Defra’s budget for day-to-day spending is to be cut by 15% over the next four years. This will be difficult to achieve since total budget reductions of about a quarter during the last Parliament have already identified easily achievable savings and removed the more obvious inefficiencies across the Defra family.
Defra is one of the smaller government departments, with Exchequer funding of just over £2 billion, but it performs vital functions. We endorse the Defra Secretary of State’s vision for a world-class food and farming sector, a robust rural economy and an enhanced natural environment. Managing environmental and rural economy issues together can help deliver that vision but this, together with meeting the challenges of protecting the UK from natural hazards, requires adequate resources. Protecting the nation against, for example, flood and animal or plant diseases carries multi-million pound costs; the costs to the economy, society and the environment of not doing so may, however, be even greater. The challenges facing Defra are first whether the reduced budget available to it is sufficient for its task, and second how to make the correct policy choices so as to allocate smaller funds effectively.

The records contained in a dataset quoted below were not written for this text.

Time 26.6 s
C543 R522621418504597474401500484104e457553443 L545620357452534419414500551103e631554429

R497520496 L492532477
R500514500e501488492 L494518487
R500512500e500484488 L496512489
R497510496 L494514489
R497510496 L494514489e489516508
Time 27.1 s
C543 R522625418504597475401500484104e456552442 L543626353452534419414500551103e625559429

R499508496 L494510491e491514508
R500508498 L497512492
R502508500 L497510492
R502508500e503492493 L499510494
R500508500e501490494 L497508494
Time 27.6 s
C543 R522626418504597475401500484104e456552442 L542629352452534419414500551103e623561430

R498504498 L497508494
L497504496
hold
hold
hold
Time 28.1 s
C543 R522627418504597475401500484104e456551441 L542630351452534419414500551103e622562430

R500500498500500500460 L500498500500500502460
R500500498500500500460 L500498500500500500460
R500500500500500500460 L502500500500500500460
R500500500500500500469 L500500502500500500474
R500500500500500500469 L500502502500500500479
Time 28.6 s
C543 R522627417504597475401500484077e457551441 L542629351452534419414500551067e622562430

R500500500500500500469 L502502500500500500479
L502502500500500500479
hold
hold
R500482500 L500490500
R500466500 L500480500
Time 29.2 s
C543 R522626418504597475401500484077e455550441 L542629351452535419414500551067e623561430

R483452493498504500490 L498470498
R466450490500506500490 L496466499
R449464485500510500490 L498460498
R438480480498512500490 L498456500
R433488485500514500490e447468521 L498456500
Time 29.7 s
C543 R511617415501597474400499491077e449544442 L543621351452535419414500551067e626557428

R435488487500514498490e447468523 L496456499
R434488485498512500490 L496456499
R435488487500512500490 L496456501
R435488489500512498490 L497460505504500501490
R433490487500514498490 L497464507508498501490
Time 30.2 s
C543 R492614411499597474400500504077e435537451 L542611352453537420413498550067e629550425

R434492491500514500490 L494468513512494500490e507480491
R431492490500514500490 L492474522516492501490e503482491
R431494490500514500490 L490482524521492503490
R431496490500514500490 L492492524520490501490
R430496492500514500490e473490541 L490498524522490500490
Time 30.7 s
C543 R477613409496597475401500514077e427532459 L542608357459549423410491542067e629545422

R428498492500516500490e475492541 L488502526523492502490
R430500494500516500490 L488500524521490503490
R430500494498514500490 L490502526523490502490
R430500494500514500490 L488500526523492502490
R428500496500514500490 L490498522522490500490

We have so far received only the barest details of how Defra intends to provide services against budget cuts over this Parliament and on whether it can find all the necessary savings from administrative efficiencies or if it will also need to alter the services it delivers or how it charges for them. When these details become available in the New Year we will examine them closely. Defra will need to provide us with firm evidence of an effective plan for the future delivery of vital services for the environment, agriculture and rural communities. We look forward to a constructive dialogue with the Secretary of State, her ministerial team and officials.